After the Idli party, I spent a few more days with Sadhana friends, then took a couchsurfer from Colombia, Jorge. A really nice, cool guy. He stayed for a week and we hung out a fair bit; I really had nothing to do except study Korean, write another article for Daegu pockets, translate it, and eat the candy he brought as a gift. After a week or so, he and his friend Isabel (who was staying with another host) found their own place near another university, where they're going to TA for Spanish classes while taking an intensive Korean course. I have already told them that they can repay my kindness by cooking me an occasional vegan Colombian dinner. Next semester is shaping up nicely...
I had planned to head off on my farming excursions around the beginning of February, but as Lunar New Year fell on the 2nd, 3rd, and 4th, the farmers asked me to postpone my visit until the following Monday. So, I spent Korean New Year alone recuperating from about 5 weeks straight of being excessively social (Christmas group trip, New Year's group trip, continuous Upo wetlands camp prep meetings, early January visit to see friends in Seoul, various environmental things in Daegu, Tobin's visit, Idli party, Couchsurfers), napping and reading and studying Korean and cooking and such goodness.
So, come Monday the 7th, I came out to NunbiSan Maeul (Snow-Rain-Mountain Village), a chicken farm about 3 hours northwest of Daegu. I found out about Nunbi not through WWOOF, but through Seon-ju, a Korean friend I met in Sadhana. She spent most of the last 5 years visiting different kinds of communities - Buddhist, self-sufficient, sustainable, et. al. - in Japan and southeast Asia, and she knows of some stuff here in Korea too. She hadn't been here yet but asked me to check it out.

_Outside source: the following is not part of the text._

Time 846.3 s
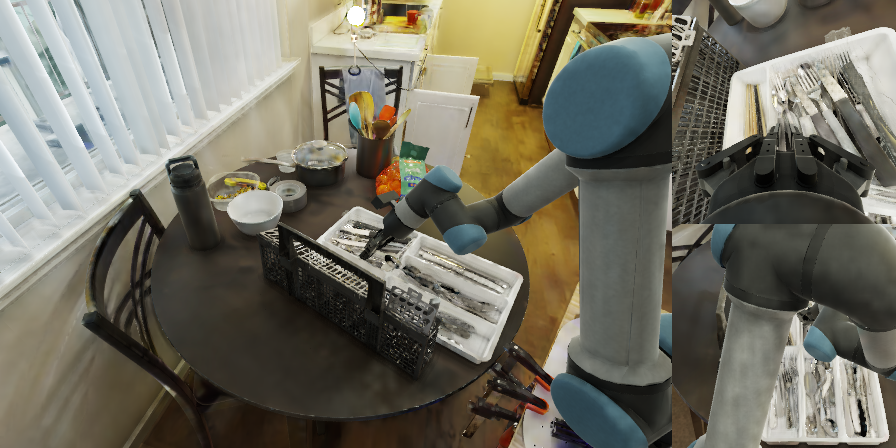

"Chicken farm" isn't exactly the best way to describe Nunbi, but I don't know what is. I can't post any pictures now, but later I'll show you the 7 buildings, each divided into 10 or 25 smaller rooms, holding a total of abotu 12,000 chickens. You could walk a circle around the whole set of buildings in about five or ten minutes; it's not too big, but it's big enough that the chickens have ample space to walk, jump, exercise, and do their chicken culture stuff.
The design for the coops was apparently invented by a Japanese farmer named (something like) Yamagasi - I've only heard the name in passing and haven't seen it written yet. Wooden beams run the length of the back of each coop; the chickens jump up onto them to sleep, and since they're about a foot off the ground, the chickens can poop without stepping in it and dragging it all around. The water is in a tray at the front of the coop, far from the feces. The space in the middle has some troughts for food, and on the left and right side, hanging off the walls, are big triangular boxes. The base of the triangle is filled with hay, and the hypotenuse blocks out sun and light, so that the chickens have a dark, soft, warm place to lay their eggs. When the farmers/workers/members of the community come in, all they have to do is open up the hypotenuse, grab the eggs out of the hay, and move on. Because the boxes are so nice, the chickens hardly ever lay eggs on the ground, which mean few get stepped on, missed, or wasted.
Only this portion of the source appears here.